UK’s ban on new petrol, diesel cars from 2030 to benefit economy, says environmental expert

British Prime Minister Boris Johnson has announced to bring forward a ban on the sale of new petrol and diesel vehicles in Britain by five years to 2030, a move seen as part of a “green industrial revolution” to tackle climate change and create jobs.

Johnson said in February that Britain was to put an end to the sale of petrol and diesel vehicles from 2040 to 2035.

In an exclusive interview with Xinhua, Policy Director of the non-governmental environmental organization Greenpeace UK, Doug Parr, whose focus is on climate policy, energy and transport, listed a number of benefits that Britain could feel from an earlier phase-out.

“Obviously, the big one is going to be that we can meet our legally binding carbon budgets for 2030,” Parr said.

“The second benefit will be that we hope to achieve a lead industrially across Western Europe. But what our research has shown is that there’s a direct economic benefit as well,” Parr added.

Although some jobs will be lost when the phase-out takes place, there will be other jobs gained in manufacturing and supply chain and electrical installation, said Parr.

The research found that the ban could create 32,000 new jobs by the same year and increase gross domestic product (GDP) by 0.2 percent, or 4.2 billion pounds (about 5.6 billion U.S. dollars).

The proposed ban is part of the 10-point plan announced by Johnson on Wednesday in a bid to tackle climate change and create jobs in industries such as nuclear energy.


Despite the potential economic benefits of introducing the ban, Parr admitted that the current infrastructure in place for those who have electric cars does need to be improved.
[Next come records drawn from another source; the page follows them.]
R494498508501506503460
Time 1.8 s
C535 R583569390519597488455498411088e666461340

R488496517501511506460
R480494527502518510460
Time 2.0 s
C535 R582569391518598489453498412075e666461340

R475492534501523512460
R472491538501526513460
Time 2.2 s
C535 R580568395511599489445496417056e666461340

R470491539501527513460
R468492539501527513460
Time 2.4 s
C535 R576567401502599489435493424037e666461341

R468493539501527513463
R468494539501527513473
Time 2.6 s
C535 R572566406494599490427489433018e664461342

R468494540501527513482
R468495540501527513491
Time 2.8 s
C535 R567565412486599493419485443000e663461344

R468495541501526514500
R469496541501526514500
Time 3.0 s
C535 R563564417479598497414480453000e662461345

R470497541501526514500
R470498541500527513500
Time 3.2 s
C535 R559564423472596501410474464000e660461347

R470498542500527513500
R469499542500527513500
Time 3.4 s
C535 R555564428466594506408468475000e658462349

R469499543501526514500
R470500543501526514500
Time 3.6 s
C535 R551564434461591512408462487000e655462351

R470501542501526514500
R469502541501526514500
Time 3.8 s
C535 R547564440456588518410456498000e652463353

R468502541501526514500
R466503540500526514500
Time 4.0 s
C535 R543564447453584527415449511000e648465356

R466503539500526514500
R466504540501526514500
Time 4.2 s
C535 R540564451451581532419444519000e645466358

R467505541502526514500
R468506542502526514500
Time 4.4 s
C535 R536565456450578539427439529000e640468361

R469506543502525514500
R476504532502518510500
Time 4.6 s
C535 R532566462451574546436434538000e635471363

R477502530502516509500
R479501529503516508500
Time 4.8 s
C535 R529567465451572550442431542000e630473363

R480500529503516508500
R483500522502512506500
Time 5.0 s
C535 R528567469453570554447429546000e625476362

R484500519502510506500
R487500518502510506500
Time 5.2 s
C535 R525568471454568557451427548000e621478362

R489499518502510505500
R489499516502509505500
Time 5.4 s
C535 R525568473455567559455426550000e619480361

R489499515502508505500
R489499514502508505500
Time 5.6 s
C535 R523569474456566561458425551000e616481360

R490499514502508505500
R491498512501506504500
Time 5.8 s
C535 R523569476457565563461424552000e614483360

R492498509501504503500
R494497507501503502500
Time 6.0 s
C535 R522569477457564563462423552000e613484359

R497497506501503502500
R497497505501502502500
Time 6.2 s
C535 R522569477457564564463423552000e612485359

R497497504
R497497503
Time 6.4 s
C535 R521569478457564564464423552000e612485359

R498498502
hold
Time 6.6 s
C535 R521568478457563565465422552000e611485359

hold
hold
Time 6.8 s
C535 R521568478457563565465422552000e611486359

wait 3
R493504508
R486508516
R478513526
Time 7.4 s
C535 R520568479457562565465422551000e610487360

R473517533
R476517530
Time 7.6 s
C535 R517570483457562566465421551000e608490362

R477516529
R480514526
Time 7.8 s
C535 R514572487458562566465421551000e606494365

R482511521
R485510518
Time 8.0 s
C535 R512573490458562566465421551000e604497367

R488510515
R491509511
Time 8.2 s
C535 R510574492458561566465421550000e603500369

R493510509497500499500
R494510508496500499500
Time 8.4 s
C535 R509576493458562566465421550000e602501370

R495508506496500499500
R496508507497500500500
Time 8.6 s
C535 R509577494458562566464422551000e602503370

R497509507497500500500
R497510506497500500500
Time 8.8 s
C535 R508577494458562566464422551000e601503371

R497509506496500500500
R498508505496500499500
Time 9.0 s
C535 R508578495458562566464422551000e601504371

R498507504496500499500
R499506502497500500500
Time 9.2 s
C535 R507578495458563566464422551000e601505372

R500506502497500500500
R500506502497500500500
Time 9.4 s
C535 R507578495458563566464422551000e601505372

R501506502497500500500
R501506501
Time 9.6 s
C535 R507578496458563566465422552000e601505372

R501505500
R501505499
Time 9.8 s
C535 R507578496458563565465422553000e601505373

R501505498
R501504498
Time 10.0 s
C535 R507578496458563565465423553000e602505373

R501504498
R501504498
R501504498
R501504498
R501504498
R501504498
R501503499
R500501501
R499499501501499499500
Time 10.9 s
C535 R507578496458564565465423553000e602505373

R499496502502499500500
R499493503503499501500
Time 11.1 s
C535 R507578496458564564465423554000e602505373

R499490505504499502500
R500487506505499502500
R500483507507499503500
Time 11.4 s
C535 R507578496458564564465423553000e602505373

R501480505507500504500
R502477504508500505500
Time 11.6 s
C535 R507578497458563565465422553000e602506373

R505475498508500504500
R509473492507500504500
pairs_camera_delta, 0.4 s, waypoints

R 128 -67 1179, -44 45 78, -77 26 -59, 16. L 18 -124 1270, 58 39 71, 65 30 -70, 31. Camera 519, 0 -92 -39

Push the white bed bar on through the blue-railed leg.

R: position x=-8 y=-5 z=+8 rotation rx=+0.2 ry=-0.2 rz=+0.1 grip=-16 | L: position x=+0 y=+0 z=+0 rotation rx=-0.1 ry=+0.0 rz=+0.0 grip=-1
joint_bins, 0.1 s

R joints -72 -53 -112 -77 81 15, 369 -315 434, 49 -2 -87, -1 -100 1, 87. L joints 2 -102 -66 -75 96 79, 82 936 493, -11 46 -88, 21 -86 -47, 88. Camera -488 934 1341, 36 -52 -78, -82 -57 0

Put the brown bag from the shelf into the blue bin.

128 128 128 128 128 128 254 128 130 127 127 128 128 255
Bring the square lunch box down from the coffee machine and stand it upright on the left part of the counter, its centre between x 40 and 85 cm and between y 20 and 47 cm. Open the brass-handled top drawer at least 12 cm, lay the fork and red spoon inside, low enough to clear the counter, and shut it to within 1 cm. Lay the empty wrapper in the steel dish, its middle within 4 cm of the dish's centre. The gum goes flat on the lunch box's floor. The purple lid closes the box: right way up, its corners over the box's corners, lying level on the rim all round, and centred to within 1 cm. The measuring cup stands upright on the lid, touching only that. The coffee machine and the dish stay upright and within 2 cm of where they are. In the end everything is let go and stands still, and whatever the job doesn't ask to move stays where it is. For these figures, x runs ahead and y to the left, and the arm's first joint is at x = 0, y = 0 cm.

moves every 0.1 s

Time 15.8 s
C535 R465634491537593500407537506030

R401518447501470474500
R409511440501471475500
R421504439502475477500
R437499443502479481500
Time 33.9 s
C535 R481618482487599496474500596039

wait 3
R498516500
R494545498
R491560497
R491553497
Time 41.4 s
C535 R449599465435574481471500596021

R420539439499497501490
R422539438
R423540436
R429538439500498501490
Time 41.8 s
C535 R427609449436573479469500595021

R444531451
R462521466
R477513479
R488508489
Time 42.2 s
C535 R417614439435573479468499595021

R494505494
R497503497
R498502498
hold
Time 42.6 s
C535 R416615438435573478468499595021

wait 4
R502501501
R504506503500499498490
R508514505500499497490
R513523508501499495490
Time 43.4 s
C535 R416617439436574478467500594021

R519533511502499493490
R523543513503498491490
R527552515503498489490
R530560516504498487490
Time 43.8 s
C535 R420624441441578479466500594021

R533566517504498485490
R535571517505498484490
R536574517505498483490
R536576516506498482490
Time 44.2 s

Currently, electric charging stations and infrastructure are too difficult to find for everyday drivers.

“The chief hurdles are going to be persuading people that these electric vehicles are the right choice for them in considerable numbers. That is deliverable, by changing the tax system to shift the cost of ownership, so that electric vehicles look more attractive,” said Parr.

“Ultimately, because we expect battery prices to come down and vehicle prices to come down, they’ll be cheaper to buy to begin with,” Parr said.

He said that he believes that drivers will opt to go greener when the policies and infrastructure are in place.


There are still critics of Johnson’s 10-point plan for the “green industrial revolution”, saying that the fund allocated to implement the 10-point plan is far too small for the scale of the challenge.

However, Parr’s organisation thought that this at least shows a step in the right direction.

“What’s been good about this government is that they are quite clear that they want green issues to be a part of the core program of government,” Parr said.

“Our challenge with this government is now not simply about the overall ambition, but about delivery of some reasonably good targets, for example, on offshore wind, and about mechanisms of getting to the emissions cuts that we need to see,” he said.

According to Parr, his organisation believes that this is the moment to be going for the “truly zero emission technologies”, with a massive expansion of renewables, green hydrogen that can help convert the electricity system to run electric vehicles and heat buildings.

“That way, we hope we can get to where we need to be, but we are not convinced that the government necessarily shares the vision about how we should get there, but they do, and this is important, share the ambition about the overall ambition to get green issues up the agenda and to cut carbon emissions quickly,” he said.

Green energy is expected to be high on the agenda in the international community in 2021, when China will host the 15th meeting of the Conference of the Parties to the Convention on Biological Diversity (COP15) and Britain will host the 26th UN Climate Change Conference of the Parties (COP26).